Note: from the point of view of efficiency, the optimal inner diameter of the riser is 70 mm. But if you achieve the maximum power of the furnace, then the riser pipe is needed already with a diameter of 100 mm; then its shell is needed not 150, but 200 mm. In this case, the efficiency decreases slightly. Further, when describing the technology of building a furnace, the dimensions are given for both cases.
The basis of the heating-accumulating part of the furnace is a high-capacity heat accumulator, but it is impossible to immediately release gases from the riser into it, their temperature is about 1000 degrees. There are good heat-resistant heat-storage materials, but they are very expensive, so the authors of the rocket furnace used adobe as a storage device. Its heat capacity is enormous, but it is not heat-resistant, so the secondary furnace must start with a high-potential heat into a medium-potential heat converter, with a temperature of up to 300 degrees. In addition, some of the primary heat must be delivered to the room immediately to compensate for the current heat loss.
All these functions are performed by the furnace drum, and a 50-liter cylinder will go to it. The gases from the riser get under the cover of the drum 2a with the hob 2b. The drum is metal thin-walled, it gives off heat well to the room. Having rolled over under the cover, the gases enter the annular lowering of the drum between its tube 2g and the metal shell of the riser insulation 2c. Under the drum 2d is also metal; the metal does not let flue gases into the insulation of the primary furnace.
The fact is that inexpensive and high quality insulating materials are porous. Let flue gases into them - their pores will be drawn in, they will quickly become clogged with smoke, and all the insulation, and with it the efficiency of the furnace, will go down the drain. Saman is also porous and also very readily spoiled by carbon deposits. Therefore, the first task in the construction of a rocket furnace is to ensure the complete tightness of the gas-flue gas duct.
In the drum, about 1/3 of its height from the top, the gases have cooled down enough to transfer their heat to the accumulator. From this height to the bottom, the lining (coating) of the entire furnace with adobe begins. In the drum, the flue gases give off, to the outside and to the accumulator, about half of the heat generated by the generator, but it is too early to pass them into the heat exchanger: from the drum through its outlet 2e, gases enter the secondary ash pan 3a with a sealed cleaning door 3b, and then into a long horizontal section of the chimney (hog) 4. From the hog, gases that have almost completely given off to the adobe bed are released into an ordinary external chimney.
Why do you need a secondary ash pan? The gases coming out of the drum are not very hot and are already chemically neutral, because burned out to the end. But they still contain a small amount of solid suspension; mainly - microparticles of mineral components of wood. And the hog, as mentioned above, is made of thin metal corrugated metal and is also laid with twists, and this whole pipe is tightly walled up, so it is impossible to clean the hog. Let dirty gases into it - the gap will soon be overgrown with soot and the stove bench will have to be broken. And in the secondary ash pan, the suspension settles. Once or twice a year it will have to be scooped out, but the stove will now serve for many years.
So now we know enough to start building a rocket furnace. What will we do.
First, we need to stock up on 5 types of lining. However, their components are either inexpensive, or lie underfoot at all, and it is not difficult to prepare the mixture yourself:
Some explanations. It is better to introduce grass straw into adobe (meadow cereal hay), with it, the strength, which we do not really need, will be lower, but the heat capacity is also higher. As for the recipes for making adobe - choose any suitable one, for a rocket furnace this is not essential. You can do it as in the video below, only we don't need to build a complete house.

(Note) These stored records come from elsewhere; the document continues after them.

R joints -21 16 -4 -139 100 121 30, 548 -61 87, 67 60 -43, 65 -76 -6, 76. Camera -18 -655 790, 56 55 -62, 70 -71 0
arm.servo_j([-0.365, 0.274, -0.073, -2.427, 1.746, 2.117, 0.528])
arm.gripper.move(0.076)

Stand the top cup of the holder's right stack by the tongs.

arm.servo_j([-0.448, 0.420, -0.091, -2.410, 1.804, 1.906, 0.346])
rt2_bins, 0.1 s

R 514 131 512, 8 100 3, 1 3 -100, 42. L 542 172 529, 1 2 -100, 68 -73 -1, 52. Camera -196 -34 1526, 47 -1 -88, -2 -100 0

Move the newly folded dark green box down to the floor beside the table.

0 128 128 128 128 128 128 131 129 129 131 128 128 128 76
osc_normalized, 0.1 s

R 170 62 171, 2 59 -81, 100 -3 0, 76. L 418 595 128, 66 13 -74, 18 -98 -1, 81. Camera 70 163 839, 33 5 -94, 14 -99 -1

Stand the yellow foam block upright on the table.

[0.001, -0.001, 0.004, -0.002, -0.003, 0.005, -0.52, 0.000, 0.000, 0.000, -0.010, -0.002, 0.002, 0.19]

Mixture 5b needs crushed stone (not sand!) And only SL. Other chamotte (ШМ, ШВ, etc.) are good heat accumulators themselves, it is not for nothing that they make furnace furnaces. But in this case, a large heat capacity will only be harmful. It is advisable to set more rubble SHL, if only the clay would stick it together.
The purpose of the 5c mixture is to extend the life of the oven. All metal structures in it are steel with a wall thickness of up to 3 mm, so it is necessary that the rocket "flies" as it should. But in the flame tract, thin metal will quickly burn out. However, by that time, the 5c coating will have passed the firing, and over time, the areas steel pipes spontaneously replaced with ceramic. True, then the stove will have to be cleaned carefully (the riser, at least slowly, but nevertheless becomes overgrown with carbon deposits), after all, it is fragile.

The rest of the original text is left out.